In the 1990s, official EMS cycling units began to emerge throughout the US, and also in Canada. While the predominant use appears still to be at large events, more and more permanent units are now deployed in a variety of locations, such as tourist areas, amusement parks, sport arenas, college campuses, airports, train stations and other transport centres.

In their Spring 2008 newsletter, the International Police Mountain Bike Association (IPMBA) refer to a 200 US city survey that appeared in a 2000 issue of Journal of Emergency Medical Services that reported more than 300 bike medic teams were operational across the US and 52% of EMS organizations in the country’s largest cities had established EMS bike units.

An often overlooked aspect of the bike medic unit is public relations, explains Robert Dunivin, an EMS cyclist instructor with the IPMBA. In a training article he wrote last year for EMS1, a California-based online resource site for EMS, he writes that even though the fire and EMS personnel are often more popular with the public than police officers, they are not necessarily as accessible, and for most people, they only come face to face with EMS teams during emergencies.

“Bike Medic teams being deployed to street fairs, festivals, and races are very well received by the public,” sayd Dunivin, “the teams are usually right in the mix of the event and are very approachable”.

People also enjoy the “green” aspect of the bike medic scheme, and have a sense that something is being done to protect the evironment and save fuel, he adds.

Bike ambulances are also saving lives in developing countries, where they can mostly be found with trailers attached, so they can transport patients to hospitals and clinics.
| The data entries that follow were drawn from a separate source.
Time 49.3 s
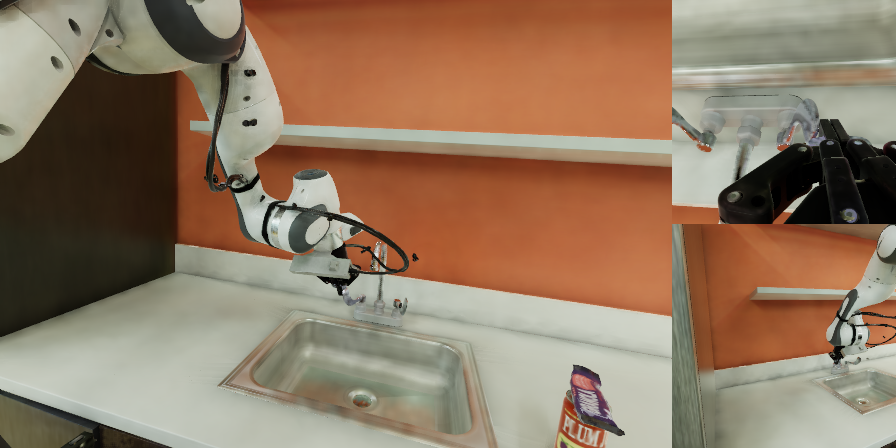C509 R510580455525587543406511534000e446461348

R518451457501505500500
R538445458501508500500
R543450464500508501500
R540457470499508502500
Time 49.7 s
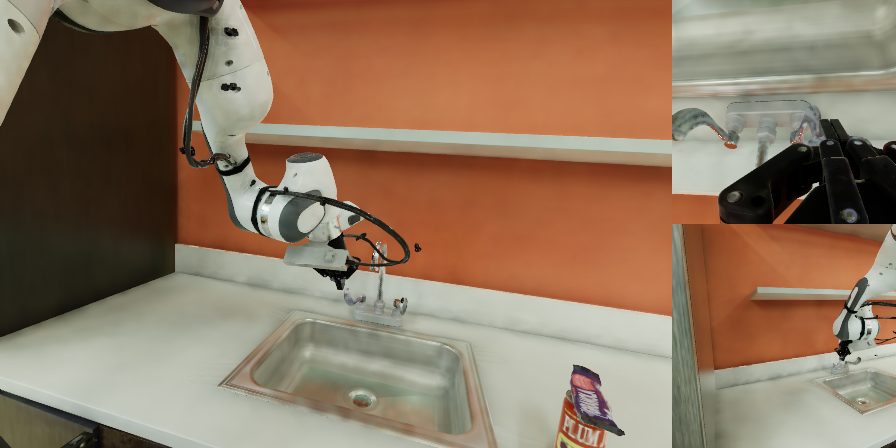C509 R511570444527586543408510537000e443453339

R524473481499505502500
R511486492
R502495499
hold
Many such bike ambulance schemes have been set up as part of charity and aid initiatives.

A famous example is the bike ambulance scheme set up in rural sub-Saharan Africa by the Canadian charity Design For Development Society. The aim is to improve the transport time for emergency cases in communities where motorized transport is either unavailable or just inappropriate.

The scheme focuses on using local materials and trade skills to make bike ambulances and trailers that are affordable to the communities they serve. Patient comfort is provided with a suspended bed for a removable stretcher, the use of inner tube strapping to absorb shocks, and an adjustable backrest.
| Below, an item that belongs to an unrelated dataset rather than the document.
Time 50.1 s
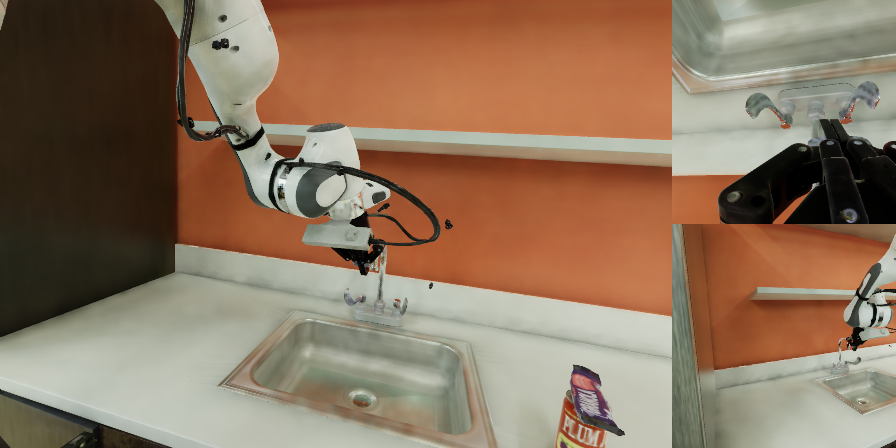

Another example is the bicycle ambulance project in Zambia, sponsored by Transaid in partnership with World Bicycle Relief and Disacare. Started in 2008, the project made and distributed bicycle ambulance trailers to 40 volunteer healthcare workers. The aim is to improve rural access in communities where the cost of running a 4 by 4 vehicle would be impossible with current resources.

In Malawi, where nearly half of all births happen without the help of a trained health specialist, and a staggering number of women die in childbirth, the use of a bicycle ambulance appears to have helped wipe out the problem in one particular village, Pitala, where the closest health facility is some 30km (18 miles) away. Although much of the problem is cultural, in that hospital delivery is not the norm, the fact the bicycle ambulance can now ferry patients to the hospital is a big help.

In Nepal, UK-headquarted charity Practical Action, was already working with villagers to build bicycles and trailers to help them transport goods to market. They then adapted the trailers to become ambulances. While the charity provided the expertise, the “hard work” was done by the villagers themselves.

Sources: Sophie Goodchild, “Bicycle paramedics save lives and a lot of money for NHS”, London Evening Standard, 16 Sep 2010; St John Ambulance; Maureen Becker, “A Brief History of EMS Cycling” IPMBA News, Spring 2008; Robert Dunivin, “How to start a Bike Medic Team”, ems1.com, Apr 2010; LEPRA Health in Action; Design For Development Society; transaid.org; “Maternal Mortality Across the World”, BBC News Oct 2009.